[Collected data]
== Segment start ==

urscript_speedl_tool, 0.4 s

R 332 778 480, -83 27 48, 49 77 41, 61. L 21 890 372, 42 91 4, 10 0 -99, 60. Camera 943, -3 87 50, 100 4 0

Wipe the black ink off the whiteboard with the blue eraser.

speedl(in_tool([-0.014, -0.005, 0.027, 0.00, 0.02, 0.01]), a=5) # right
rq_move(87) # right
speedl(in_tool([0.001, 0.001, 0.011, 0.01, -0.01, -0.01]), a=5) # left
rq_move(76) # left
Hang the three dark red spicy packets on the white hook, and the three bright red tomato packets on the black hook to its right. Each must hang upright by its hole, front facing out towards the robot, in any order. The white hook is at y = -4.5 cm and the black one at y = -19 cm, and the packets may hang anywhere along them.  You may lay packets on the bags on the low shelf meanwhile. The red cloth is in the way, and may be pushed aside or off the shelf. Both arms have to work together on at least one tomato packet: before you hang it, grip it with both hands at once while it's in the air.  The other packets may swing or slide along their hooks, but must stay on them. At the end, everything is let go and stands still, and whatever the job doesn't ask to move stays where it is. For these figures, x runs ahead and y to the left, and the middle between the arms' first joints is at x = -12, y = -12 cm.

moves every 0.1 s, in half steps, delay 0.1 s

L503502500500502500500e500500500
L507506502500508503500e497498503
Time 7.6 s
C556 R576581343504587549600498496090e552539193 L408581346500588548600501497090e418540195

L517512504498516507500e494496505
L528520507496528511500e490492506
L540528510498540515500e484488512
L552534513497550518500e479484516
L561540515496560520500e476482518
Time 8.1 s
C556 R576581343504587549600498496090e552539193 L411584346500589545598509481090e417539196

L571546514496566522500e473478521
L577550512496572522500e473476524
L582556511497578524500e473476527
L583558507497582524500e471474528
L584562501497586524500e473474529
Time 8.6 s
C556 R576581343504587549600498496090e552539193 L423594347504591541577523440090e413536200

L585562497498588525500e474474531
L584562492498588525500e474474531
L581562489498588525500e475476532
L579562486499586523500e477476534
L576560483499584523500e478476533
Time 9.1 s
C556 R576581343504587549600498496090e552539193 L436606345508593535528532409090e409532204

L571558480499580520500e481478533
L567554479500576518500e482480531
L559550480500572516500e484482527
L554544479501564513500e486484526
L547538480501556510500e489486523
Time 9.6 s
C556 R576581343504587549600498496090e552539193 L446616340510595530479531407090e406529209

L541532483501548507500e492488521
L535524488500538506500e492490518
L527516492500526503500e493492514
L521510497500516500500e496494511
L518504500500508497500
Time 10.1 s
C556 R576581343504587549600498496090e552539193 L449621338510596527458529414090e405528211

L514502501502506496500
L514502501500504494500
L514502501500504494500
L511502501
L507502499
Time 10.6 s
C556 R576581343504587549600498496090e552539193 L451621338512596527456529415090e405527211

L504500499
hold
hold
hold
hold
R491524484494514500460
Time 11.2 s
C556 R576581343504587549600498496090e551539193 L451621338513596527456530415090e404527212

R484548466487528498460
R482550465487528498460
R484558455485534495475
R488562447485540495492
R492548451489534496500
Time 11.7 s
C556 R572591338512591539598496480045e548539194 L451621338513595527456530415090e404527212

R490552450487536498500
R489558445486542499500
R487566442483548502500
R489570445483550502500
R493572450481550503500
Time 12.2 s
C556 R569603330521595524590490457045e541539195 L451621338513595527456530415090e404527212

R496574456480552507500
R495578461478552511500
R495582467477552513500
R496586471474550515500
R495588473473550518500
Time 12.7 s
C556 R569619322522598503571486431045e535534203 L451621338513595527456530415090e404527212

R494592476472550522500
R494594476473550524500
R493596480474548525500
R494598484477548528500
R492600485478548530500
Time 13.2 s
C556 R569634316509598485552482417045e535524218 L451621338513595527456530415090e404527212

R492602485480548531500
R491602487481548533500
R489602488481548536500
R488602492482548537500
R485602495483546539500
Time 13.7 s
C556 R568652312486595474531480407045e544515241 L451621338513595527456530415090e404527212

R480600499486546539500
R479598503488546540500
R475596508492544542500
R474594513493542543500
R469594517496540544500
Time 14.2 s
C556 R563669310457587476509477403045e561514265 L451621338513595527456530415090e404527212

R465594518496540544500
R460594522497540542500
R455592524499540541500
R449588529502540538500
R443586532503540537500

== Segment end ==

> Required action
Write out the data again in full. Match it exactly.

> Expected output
urscript_speedl_tool, 0.4 s

R 332 778 480, -83 27 48, 49 77 41, 61. L 21 890 372, 42 91 4, 10 0 -99, 60. Camera 943, -3 87 50, 100 4 0

Wipe the black ink off the whiteboard with the blue eraser.

speedl(in_tool([-0.014, -0.005, 0.027, 0.00, 0.02, 0.01]), a=5) # right
rq_move(87) # right
speedl(in_tool([0.001, 0.001, 0.011, 0.01, -0.01, -0.01]), a=5) # left
rq_move(76) # left
Hang the three dark red spicy packets on the white hook, and the three bright red tomato packets on the black hook to its right. Each must hang upright by its hole, front facing out towards the robot, in any order. The white hook is at y = -4.5 cm and the black one at y = -19 cm, and the packets may hang anywhere along them.  You may lay packets on the bags on the low shelf meanwhile. The red cloth is in the way, and may be pushed aside or off the shelf. Both arms have to work together on at least one tomato packet: before you hang it, grip it with both hands at once while it's in the air.  The other packets may swing or slide along their hooks, but must stay on them. At the end, everything is let go and stands still, and whatever the job doesn't ask to move stays where it is. For these figures, x runs ahead and y to the left, and the middle between the arms' first joints is at x = -12, y = -12 cm.

moves every 0.1 s, in half steps, delay 0.1 s

L503502500500502500500e500500500
L507506502500508503500e497498503
Time 7.6 s
C556 R576581343504587549600498496090e552539193 L408581346500588548600501497090e418540195

L517512504498516507500e494496505
L528520507496528511500e490492506
L540528510498540515500e484488512
L552534513497550518500e479484516
L561540515496560520500e476482518
Time 8.1 s
C556 R576581343504587549600498496090e552539193 L411584346500589545598509481090e417539196

L571546514496566522500e473478521
L577550512496572522500e473476524
L582556511497578524500e473476527
L583558507497582524500e471474528
L584562501497586524500e473474529
Time 8.6 s
C556 R576581343504587549600498496090e552539193 L423594347504591541577523440090e413536200

L585562497498588525500e474474531
L584562492498588525500e474474531
L581562489498588525500e475476532
L579562486499586523500e477476534
L576560483499584523500e478476533
Time 9.1 s
C556 R576581343504587549600498496090e552539193 L436606345508593535528532409090e409532204

L571558480499580520500e481478533
L567554479500576518500e482480531
L559550480500572516500e484482527
L554544479501564513500e486484526
L547538480501556510500e489486523
Time 9.6 s
C556 R576581343504587549600498496090e552539193 L446616340510595530479531407090e406529209

L541532483501548507500e492488521
L535524488500538506500e492490518
L527516492500526503500e493492514
L521510497500516500500e496494511
L518504500500508497500
Time 10.1 s
C556 R576581343504587549600498496090e552539193 L449621338510596527458529414090e405528211

L514502501502506496500
L514502501500504494500
L514502501500504494500
L511502501
L507502499
Time 10.6 s
C556 R576581343504587549600498496090e552539193 L451621338512596527456529415090e405527211

L504500499
hold
hold
hold
hold
R491524484494514500460
Time 11.2 s
C556 R576581343504587549600498496090e551539193 L451621338513596527456530415090e404527212

R484548466487528498460
R482550465487528498460
R484558455485534495475
R488562447485540495492
R492548451489534496500
Time 11.7 s
C556 R572591338512591539598496480045e548539194 L451621338513595527456530415090e404527212

R490552450487536498500
R489558445486542499500
R487566442483548502500
R489570445483550502500
R493572450481550503500
Time 12.2 s
C556 R569603330521595524590490457045e541539195 L451621338513595527456530415090e404527212

R496574456480552507500
R495578461478552511500
R495582467477552513500
R496586471474550515500
R495588473473550518500
Time 12.7 s
C556 R569619322522598503571486431045e535534203 L451621338513595527456530415090e404527212

R494592476472550522500
R494594476473550524500
R493596480474548525500
R494598484477548528500
R492600485478548530500
Time 13.2 s
C556 R569634316509598485552482417045e535524218 L451621338513595527456530415090e404527212

R492602485480548531500
R491602487481548533500
R489602488481548536500
R488602492482548537500
R485602495483546539500
Time 13.7 s
C556 R568652312486595474531480407045e544515241 L451621338513595527456530415090e404527212

R480600499486546539500
R479598503488546540500
R475596508492544542500
R474594513493542543500
R469594517496540544500
Time 14.2 s
C556 R563669310457587476509477403045e561514265 L451621338513595527456530415090e404527212

R465594518496540544500
R460594522497540542500
R455592524499540541500
R449588529502540538500
R443586532503540537500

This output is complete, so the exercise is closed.